How Much Control Is Too Much Control? When On-Call Time Becomes “Hours Worked”


By: Allison L. Shrallow

Recently, the California Supreme Court provided guidance on an important question in employment law: How much employer control turns on-call time into “hours worked?”  In enacting its on-call policy, an employer must determine whether it is required to pay its employee for the entire time he is on-call or whether it is lawful to compensate him only for his time spent responding to calls.  Whether or not on-call time constitutes “hours worked” has significant economic implications for businesses because on-call shifts typically follow an employee’s regular eight hour shift, and, if deemed hours worked, requires the employer to pay the employee overtime wages at a rate of time and a half for each hour the employee remains on-call.

In Mendiola v. CPS Security Solutions, the Court held employers who require their employees to stay overnight at the employer’s premises during their on-call shift must compensate their employees for the entire time the employees remain on-call.  In this case, while on-call, the employees were required to reside on the worksite in an employer-provided trailer and were obligated to respond—immediately and in uniform—to suspicious activity.  Employees could leave the worksite only if another employee relieved them and had to return to the worksite within 30 minutes.  This case represents one end of the spectrum.

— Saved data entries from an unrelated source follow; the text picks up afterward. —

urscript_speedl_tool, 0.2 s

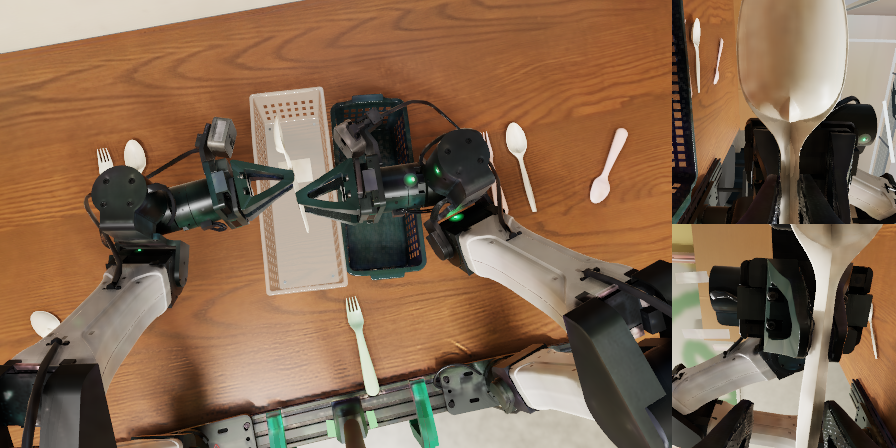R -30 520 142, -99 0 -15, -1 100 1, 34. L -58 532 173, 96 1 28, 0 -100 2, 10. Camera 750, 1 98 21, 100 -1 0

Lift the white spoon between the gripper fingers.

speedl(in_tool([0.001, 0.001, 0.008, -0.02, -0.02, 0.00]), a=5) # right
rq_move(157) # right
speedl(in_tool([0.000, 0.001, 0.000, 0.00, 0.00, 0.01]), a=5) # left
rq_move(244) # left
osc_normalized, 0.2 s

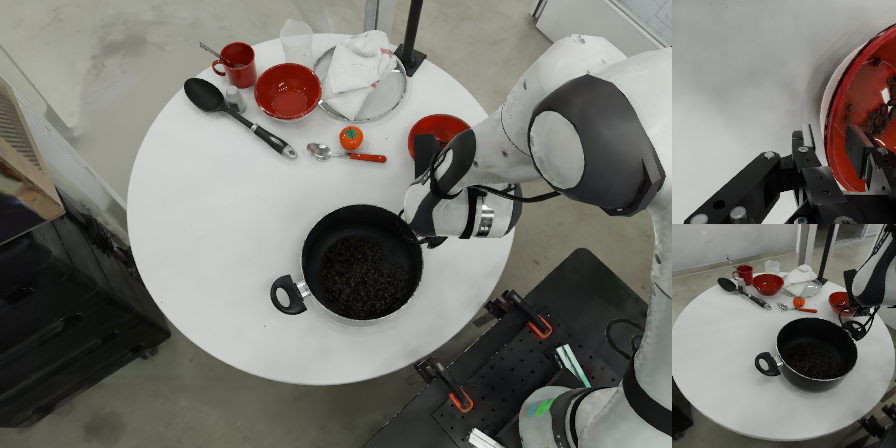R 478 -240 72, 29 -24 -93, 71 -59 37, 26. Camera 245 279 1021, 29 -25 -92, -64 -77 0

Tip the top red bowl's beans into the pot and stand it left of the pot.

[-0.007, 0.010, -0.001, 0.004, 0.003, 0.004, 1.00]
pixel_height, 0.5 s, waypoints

At the other end of the spectrum is Gomez v. Lincare, Inc., where the court found the employees’ ability to engage in personal activities was not unduly restricted when the employer required them to respond to 50 pages a week, telephonically within 30 minutes, or if the matter could not be resolved over the phone, in-person within two hours.

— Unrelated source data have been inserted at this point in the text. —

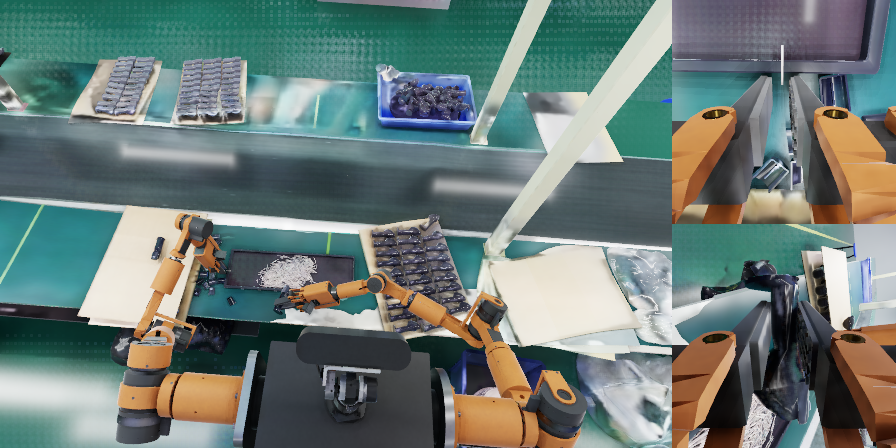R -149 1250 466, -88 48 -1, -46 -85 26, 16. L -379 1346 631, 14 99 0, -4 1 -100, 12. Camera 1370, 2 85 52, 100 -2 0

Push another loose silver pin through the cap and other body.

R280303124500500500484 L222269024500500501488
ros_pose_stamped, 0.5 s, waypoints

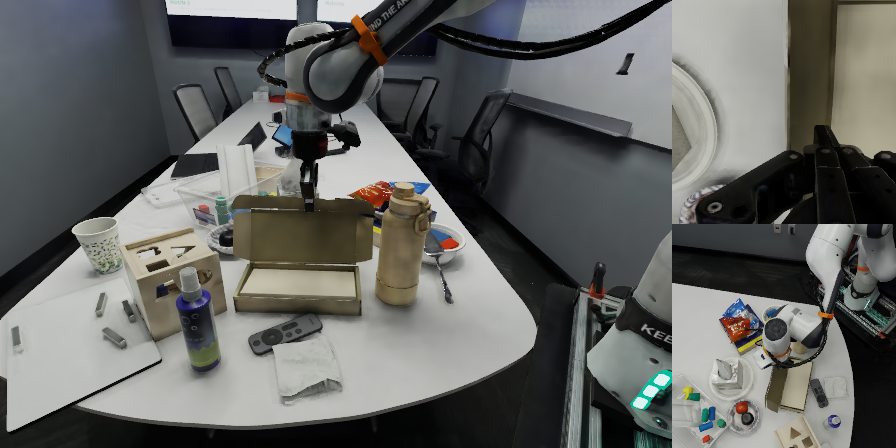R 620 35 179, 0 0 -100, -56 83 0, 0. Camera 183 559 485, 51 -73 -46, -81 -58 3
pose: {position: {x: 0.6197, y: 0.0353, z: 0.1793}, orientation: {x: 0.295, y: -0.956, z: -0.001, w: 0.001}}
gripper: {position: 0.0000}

These cases demonstrate courts are not inclined to expand the definition of “hours worked” unless the employee is restrained from leaving the premises or is unduly restricted from engaging in personal activities while on-call.  The question is where does the line get drawn?  Below are some general guidelines for employers to follow in enacting their on-call policies to decrease the likelihood of the time being construed as “hours worked.”

Employers should provide employees with at least 30 minutes to respond to calls via cell phone, although, according to a Ninth Circuit case applying federal law, a 15 minute telephone response time may not be deemed unduly restrictive. If an in-person visit is necessary, employees should be given as much time as possible to respond, as the further employees can travel while on-call, the less the time looks like “hours worked.”  Finally, employers should try to have as many employees on-call during a particular shift as possible so no one employee is overburdened with a high frequency of calls and to allow employees to easily trade on-call shifts.

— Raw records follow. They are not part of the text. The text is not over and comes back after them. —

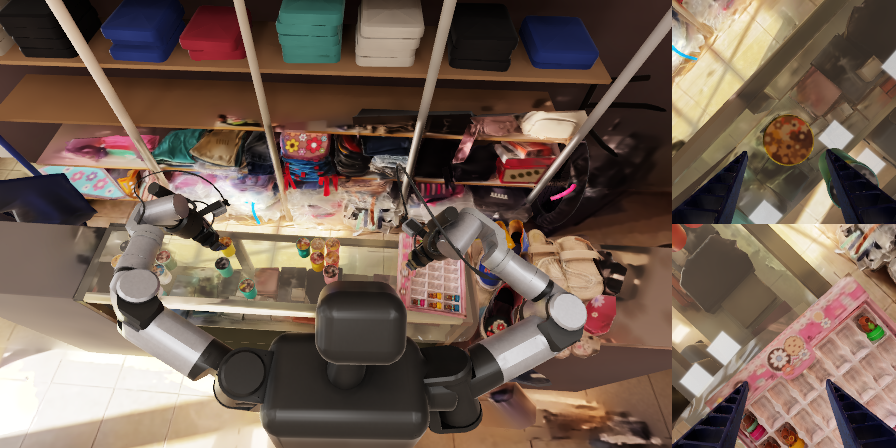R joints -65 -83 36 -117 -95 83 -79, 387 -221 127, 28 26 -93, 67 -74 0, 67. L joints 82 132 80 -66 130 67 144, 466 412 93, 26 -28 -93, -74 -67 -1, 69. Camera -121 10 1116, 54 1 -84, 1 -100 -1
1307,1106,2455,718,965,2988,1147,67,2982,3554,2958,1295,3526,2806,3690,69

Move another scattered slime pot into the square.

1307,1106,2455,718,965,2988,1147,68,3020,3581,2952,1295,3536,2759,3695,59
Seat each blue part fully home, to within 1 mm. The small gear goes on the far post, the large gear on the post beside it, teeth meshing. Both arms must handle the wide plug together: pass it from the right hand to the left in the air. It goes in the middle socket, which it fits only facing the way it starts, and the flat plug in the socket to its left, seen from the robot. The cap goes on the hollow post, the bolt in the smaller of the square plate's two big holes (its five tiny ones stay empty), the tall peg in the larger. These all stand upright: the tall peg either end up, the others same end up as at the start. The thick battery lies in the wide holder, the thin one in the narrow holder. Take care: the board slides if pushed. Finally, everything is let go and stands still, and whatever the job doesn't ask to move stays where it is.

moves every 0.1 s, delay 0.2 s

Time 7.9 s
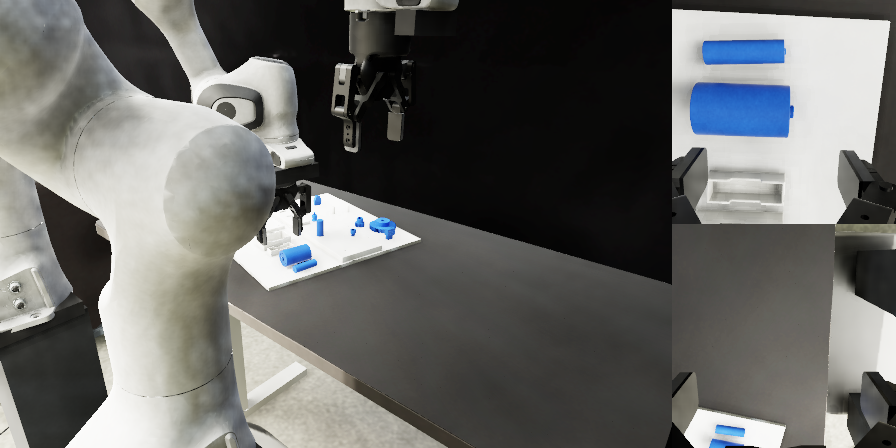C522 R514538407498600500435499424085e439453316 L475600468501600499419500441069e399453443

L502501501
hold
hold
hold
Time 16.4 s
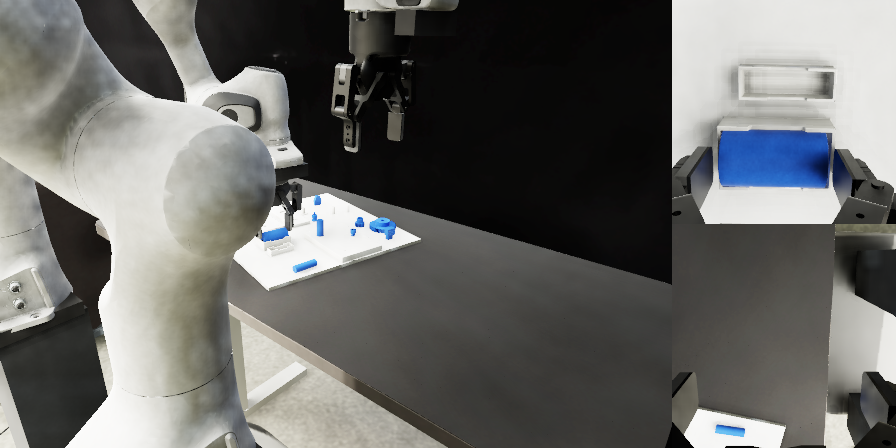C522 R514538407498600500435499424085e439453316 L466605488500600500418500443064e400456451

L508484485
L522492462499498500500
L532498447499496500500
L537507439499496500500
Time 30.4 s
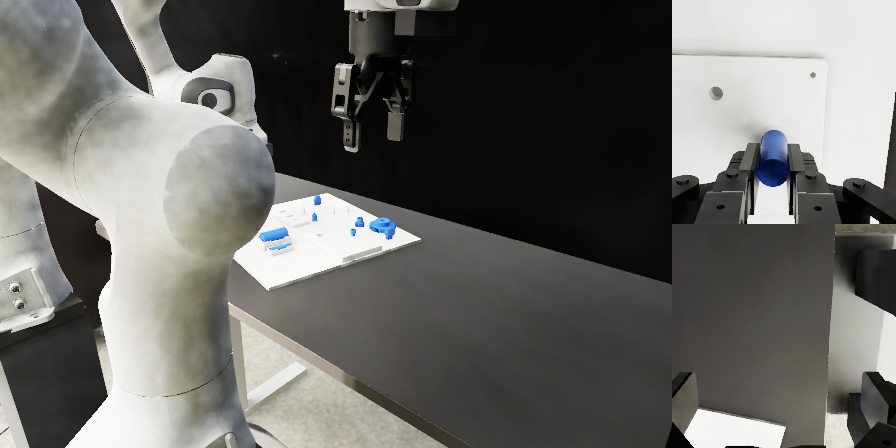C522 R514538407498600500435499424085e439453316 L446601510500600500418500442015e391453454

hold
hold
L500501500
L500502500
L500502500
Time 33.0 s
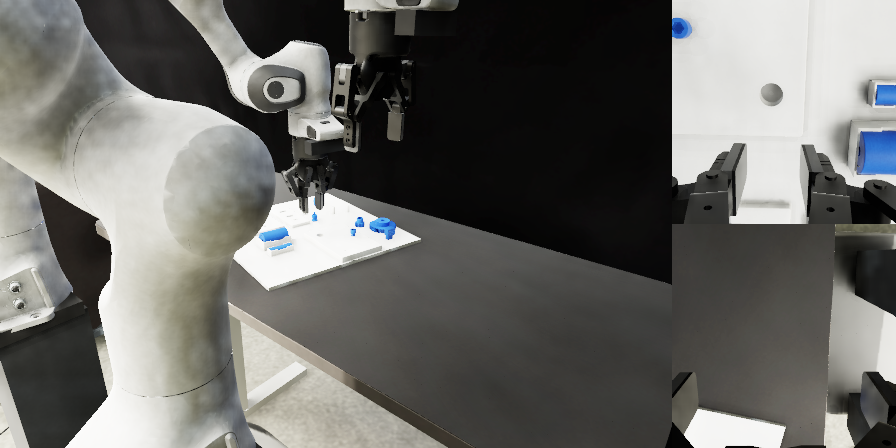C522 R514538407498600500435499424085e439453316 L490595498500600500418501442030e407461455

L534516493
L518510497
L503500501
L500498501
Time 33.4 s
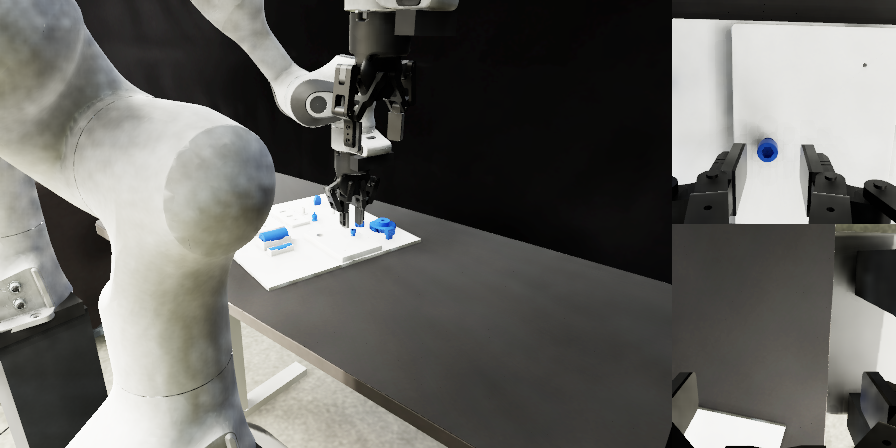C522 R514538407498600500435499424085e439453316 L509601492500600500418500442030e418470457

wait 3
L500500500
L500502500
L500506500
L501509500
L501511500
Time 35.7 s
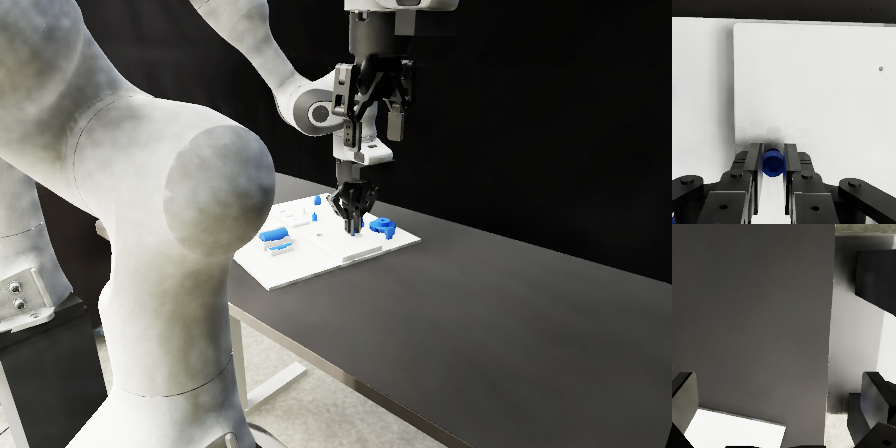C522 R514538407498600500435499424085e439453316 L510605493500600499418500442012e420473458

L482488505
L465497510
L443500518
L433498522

The dearth of California case law on this subject leaves a lot of questions unanswered in determining how much employer control turns on-call time into hours worked. Of course, a trier of fact would likely find a policy requiring employees to respond in-person within 30 minutes to be unduly restrictive, as it would preclude employees from engaging in most personal activities, including dining at a restaurant.  However, it’s more difficult to predict whether, for example, a 45 to 90 minute in-person response time would be considered unduly restrictive.  Therefore, in instances where the employer does not require its employees to reside on-premises but, because of the nature of its business, requires its employees to respond immediately by phone to a high frequency of calls and/or in-person in less than two hours, the employer should consider erring on the side of caution and compensating its employees for on-call time.